4. Change notifications

Microsoft Graph change notifications are built in this slice (section 1.1; /api/ready reports changeNotifications as mock in mock mode, and disabled/blocked/live in graph mode depending on FMD_FEATURE_CHANGE_NOTIFICATIONS, resolvable Graph credentials, and FMD_WEBHOOK_PUBLIC_URL — see section 5). Design position:
  • Delta remains authoritative. Notifications are wake-up hints only; the pipeline processes changes exclusively from the delta feed. This means a deployment loses freshness, not correctness, when notifications are unavailable — every scope can still be reconciled by delta scans regardless.
  • Subscription lifecycle is real operational surface: subscriptions expire and must be renewed ahead of expiry; lifecycle events must be consumed; duplicates must be deduplicated; silent/stale subscriptions and widening cursor lag need alarms; delivery latency varies by resource and can exceed the 15-minute processing target, which is why the internal SLO is defined from receipt or delta observation, not source event time.
  • Deployment prerequisite: a publicly reachable, validated webhook endpoint (or supported Azure messaging delivery), which the local slice does not have.
Live notifications require no additional Graph permissions beyond the resource permissions above, but should run under a distinct identity per section 1.1.

5. Capability status (mirrors /api/ready)

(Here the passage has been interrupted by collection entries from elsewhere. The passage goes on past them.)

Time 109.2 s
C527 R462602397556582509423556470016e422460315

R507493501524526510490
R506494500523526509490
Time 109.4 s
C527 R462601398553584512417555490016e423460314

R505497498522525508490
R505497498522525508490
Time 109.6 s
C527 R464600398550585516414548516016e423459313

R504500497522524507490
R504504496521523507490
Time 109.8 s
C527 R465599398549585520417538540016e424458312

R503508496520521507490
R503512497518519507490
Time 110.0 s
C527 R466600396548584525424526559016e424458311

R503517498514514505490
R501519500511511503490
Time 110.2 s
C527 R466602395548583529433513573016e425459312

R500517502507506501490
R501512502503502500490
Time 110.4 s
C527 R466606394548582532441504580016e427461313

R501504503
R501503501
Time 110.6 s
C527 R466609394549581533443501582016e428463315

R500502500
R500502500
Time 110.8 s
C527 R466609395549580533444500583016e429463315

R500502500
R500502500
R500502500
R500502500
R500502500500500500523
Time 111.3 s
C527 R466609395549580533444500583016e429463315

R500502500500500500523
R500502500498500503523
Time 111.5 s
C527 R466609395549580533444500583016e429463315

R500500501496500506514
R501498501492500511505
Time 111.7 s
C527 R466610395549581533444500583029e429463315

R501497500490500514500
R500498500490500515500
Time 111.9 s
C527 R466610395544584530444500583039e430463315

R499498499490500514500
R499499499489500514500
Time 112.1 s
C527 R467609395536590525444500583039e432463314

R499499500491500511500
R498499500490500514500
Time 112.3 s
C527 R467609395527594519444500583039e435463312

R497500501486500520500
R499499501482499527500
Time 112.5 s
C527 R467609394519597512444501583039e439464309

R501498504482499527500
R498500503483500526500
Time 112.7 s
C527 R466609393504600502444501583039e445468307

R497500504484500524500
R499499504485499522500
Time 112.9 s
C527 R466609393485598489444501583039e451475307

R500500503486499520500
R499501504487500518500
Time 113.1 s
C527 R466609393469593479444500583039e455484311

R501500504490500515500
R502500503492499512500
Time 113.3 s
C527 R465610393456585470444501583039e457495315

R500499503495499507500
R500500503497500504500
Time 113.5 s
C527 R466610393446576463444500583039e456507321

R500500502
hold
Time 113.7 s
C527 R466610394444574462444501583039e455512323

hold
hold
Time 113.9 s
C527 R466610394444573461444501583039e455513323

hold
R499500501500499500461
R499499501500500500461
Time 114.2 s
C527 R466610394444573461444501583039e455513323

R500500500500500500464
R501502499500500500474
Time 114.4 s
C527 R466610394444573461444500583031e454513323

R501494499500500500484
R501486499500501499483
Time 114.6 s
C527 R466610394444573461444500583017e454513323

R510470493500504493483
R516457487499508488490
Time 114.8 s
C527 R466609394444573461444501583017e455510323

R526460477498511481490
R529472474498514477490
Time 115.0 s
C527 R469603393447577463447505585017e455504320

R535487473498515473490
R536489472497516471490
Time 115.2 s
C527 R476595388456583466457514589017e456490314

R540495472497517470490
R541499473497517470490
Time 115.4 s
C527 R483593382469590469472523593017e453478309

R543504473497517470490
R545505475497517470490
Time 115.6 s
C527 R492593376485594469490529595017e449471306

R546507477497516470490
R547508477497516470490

GET /api/ready (packages/server/src/routes/health.ts) reports one honest mode per capability: mock, live, blocked (configured/required but prerequisites unmet — never silently faked), or disabled (not configured / not built). Current build state and exact prerequisites to advance each: The readiness payload never reports live on a feature flag alone: live additionally requires the relevant credentials to resolve (the *_REF env var names a variable that actually holds a value); an enabled capability whose credentials do not resolve reports blocked (routes/health.ts, tested in routes/health.test.ts). Even so, do not set feature flags ahead of their consent prerequisites: Graph rejects unconsented calls at run time (403), which surfaces as failed work units and probe failures — never silent success.

Internal authorization (for contrast)

Independent of Microsoft permissions, all product APIs are governed by the slice’s own capability-based authorization (kernel/authz.ts): role grants are (capability, scope) tuples where scope is tenant-wide or domain-scoped (e.g., an HR domain owner holds asset.read only within owned domains), evaluated per request against the tenant context, with enforcement tested. Remediation additionally enforces separation of duties (requester cannot approve, ADR-0010). Every privileged operation lands in the per-tenant hash-chained audit log. Data handling follows the minimized-evidence retention profile (ADR-0011): bounded redacted excerpts, purpose-flagged artifacts, and default-deny log redaction.